У Джен глаза полезли на лоб, она наклонилась ко мне.
– Даже так?
Я кивнула.
– Когда я погружаюсь в темноту, у меня порой начинаются галлюцинации. Очень натуральные.
– Ого! – Джен уставилась на меня, как зачарованная. – Расскажи мне.
– Сразу после несчастного случая, когда я лежала в коме, мне грезились разные вещи. О многих из них я помню до сих пор, хотя уже обрывочно. Они напоминали передвижные декорации или случайные кадры. Я часто видела сны про доктора.
– Звучит логично, в конце концов, ты лежала в больнице.
Я засмеялась.
– Нет, не о врачах в больнице. О докторе.
– О каком докторе?
– О докторе Кто.
– О чём?
Я снова засмеялась.
– Не о чём, а о ком. Доктор Кто. Научно-фантастический сериал по телевизору. Он носит длинный полосатый шарф. Есть и новая версия. Тебе что-нибудь говорит слово «Далеки»? «Тардис»? (Прим.пер.: Далеки – внеземная раса мутантов из британского научно-фантастического телесериала «Доктор Кто».)
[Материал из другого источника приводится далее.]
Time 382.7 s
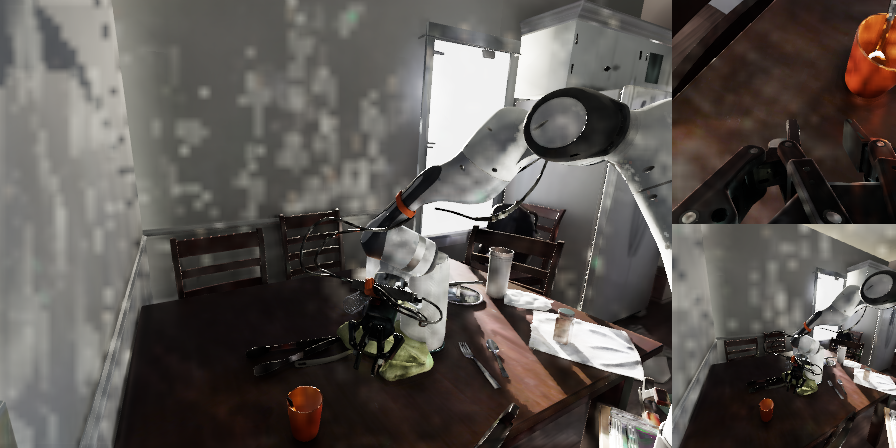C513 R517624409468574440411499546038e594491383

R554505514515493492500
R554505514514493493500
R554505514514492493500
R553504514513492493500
– А, поняла. Я о нём слышала, но не смотрела. Ты мечтала о Докторе Кто?
– И о его длинном полосатом шарфе, – рассказывала я, снова погружаясь в воспоминания. – Он носил длинное тёмное пальто и полосатый шарф.
– Эй, Джонни носит длинное тёмное пальто и полосатый шарф, – бросила Джен.
Я посмотрела на неё.
– Да, я знаю.
– Ты имеешь в виду, что влюбилась в него из-за своих детских грёз?
– Нет, – покачала я головой. – Просто случайное совпадение. Про шарф я помню со времён моего нахождения в больнице. Когда мне разрешили вернуться домой, я довольно часто падала в обморок, порой по нескольку раз в день, но обычно раз в неделю. Через год частота приступов сократилась до раза в месяц. Я часто пропускала школу, а летом нагоняла пропущенный материал, потому что мама решила не оставлять меня на второй год. За это время я прошла добрую сотню тестов, результатов они не принесли, ни один из них не подтвердил повреждение мозга. Итак, меня посадили на лекарства, которые сдерживали приступы. По крайней мере, считалось, что они сдерживали. Я очень хорошо научилась вести себя так, будто знаю, что происходило вокруг меня, даже если во время приступа пропускала пару минут разговора.